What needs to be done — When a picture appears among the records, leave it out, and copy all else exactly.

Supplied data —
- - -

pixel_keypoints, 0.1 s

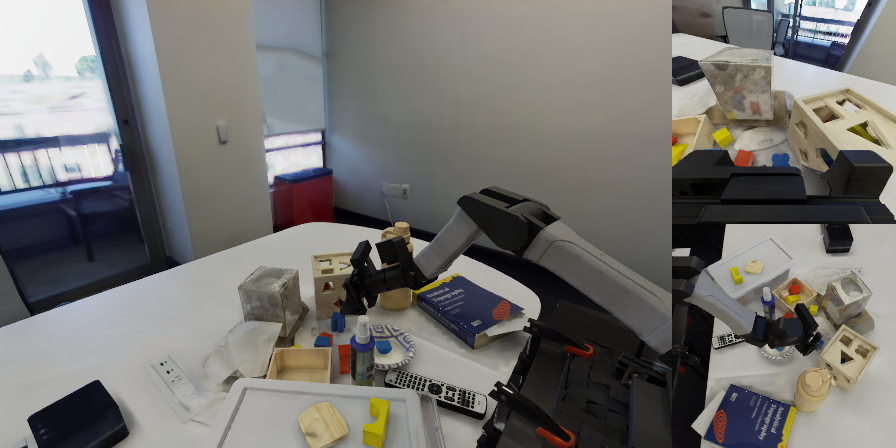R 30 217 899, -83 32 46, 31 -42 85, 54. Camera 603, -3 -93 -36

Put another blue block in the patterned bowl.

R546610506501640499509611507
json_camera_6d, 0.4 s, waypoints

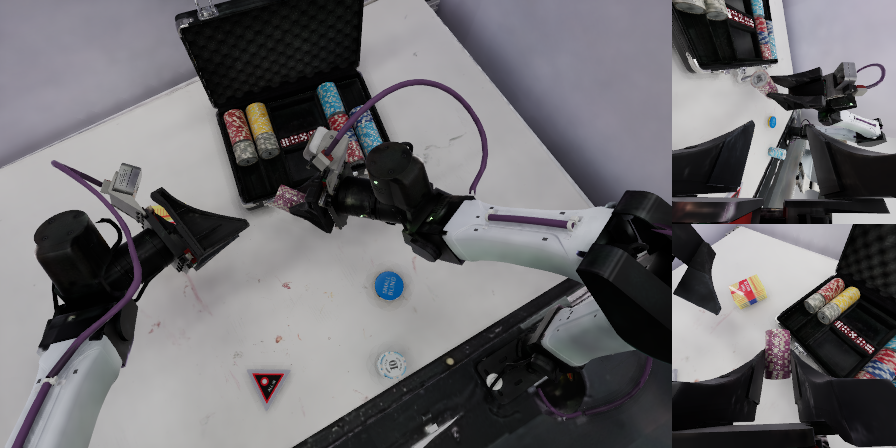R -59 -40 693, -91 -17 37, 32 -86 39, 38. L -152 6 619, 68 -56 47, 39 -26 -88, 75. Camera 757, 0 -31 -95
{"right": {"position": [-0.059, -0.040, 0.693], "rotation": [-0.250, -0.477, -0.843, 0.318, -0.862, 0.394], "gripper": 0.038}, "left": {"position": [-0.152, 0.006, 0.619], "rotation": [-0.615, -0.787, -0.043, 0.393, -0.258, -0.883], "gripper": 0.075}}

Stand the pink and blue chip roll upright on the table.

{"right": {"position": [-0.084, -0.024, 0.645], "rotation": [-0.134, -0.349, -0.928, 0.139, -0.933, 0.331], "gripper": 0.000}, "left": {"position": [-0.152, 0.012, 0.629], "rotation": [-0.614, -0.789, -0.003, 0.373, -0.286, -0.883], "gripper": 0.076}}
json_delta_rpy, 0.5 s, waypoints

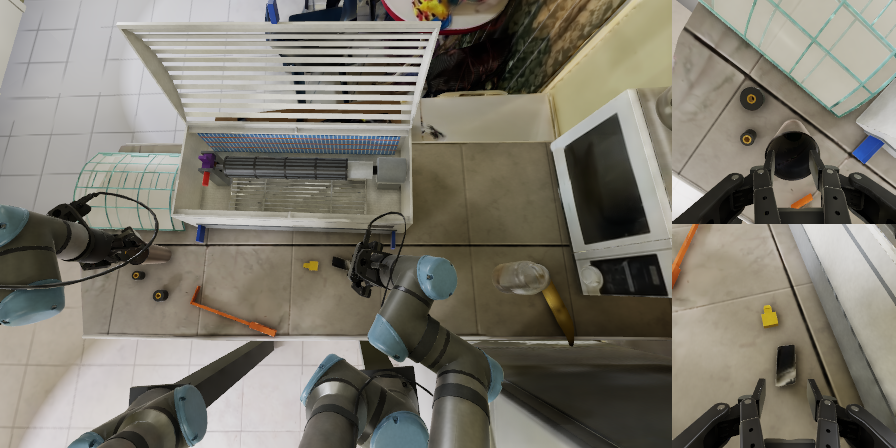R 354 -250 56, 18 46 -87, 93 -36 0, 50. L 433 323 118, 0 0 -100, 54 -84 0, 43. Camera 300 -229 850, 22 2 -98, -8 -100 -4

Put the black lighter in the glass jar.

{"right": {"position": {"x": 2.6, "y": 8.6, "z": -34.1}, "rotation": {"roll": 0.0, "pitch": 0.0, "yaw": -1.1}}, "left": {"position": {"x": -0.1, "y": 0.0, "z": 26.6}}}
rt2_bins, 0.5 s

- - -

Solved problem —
pixel_keypoints, 0.1 s

R 30 217 899, -83 32 46, 31 -42 85, 54. Camera 603, -3 -93 -36

Put another blue block in the patterned bowl.

R546610506501640499509611507
json_camera_6d, 0.4 s, waypoints

R -59 -40 693, -91 -17 37, 32 -86 39, 38. L -152 6 619, 68 -56 47, 39 -26 -88, 75. Camera 757, 0 -31 -95
{"right": {"position": [-0.059, -0.040, 0.693], "rotation": [-0.250, -0.477, -0.843, 0.318, -0.862, 0.394], "gripper": 0.038}, "left": {"position": [-0.152, 0.006, 0.619], "rotation": [-0.615, -0.787, -0.043, 0.393, -0.258, -0.883], "gripper": 0.075}}

Stand the pink and blue chip roll upright on the table.

{"right": {"position": [-0.084, -0.024, 0.645], "rotation": [-0.134, -0.349, -0.928, 0.139, -0.933, 0.331], "gripper": 0.000}, "left": {"position": [-0.152, 0.012, 0.629], "rotation": [-0.614, -0.789, -0.003, 0.373, -0.286, -0.883], "gripper": 0.076}}
json_delta_rpy, 0.5 s, waypoints

R 354 -250 56, 18 46 -87, 93 -36 0, 50. L 433 323 118, 0 0 -100, 54 -84 0, 43. Camera 300 -229 850, 22 2 -98, -8 -100 -4

Put the black lighter in the glass jar.

{"right": {"position": {"x": 2.6, "y": 8.6, "z": -34.1}, "rotation": {"roll": 0.0, "pitch": 0.0, "yaw": -1.1}}, "left": {"position": {"x": -0.1, "y": 0.0, "z": 26.6}}}
rt2_bins, 0.5 s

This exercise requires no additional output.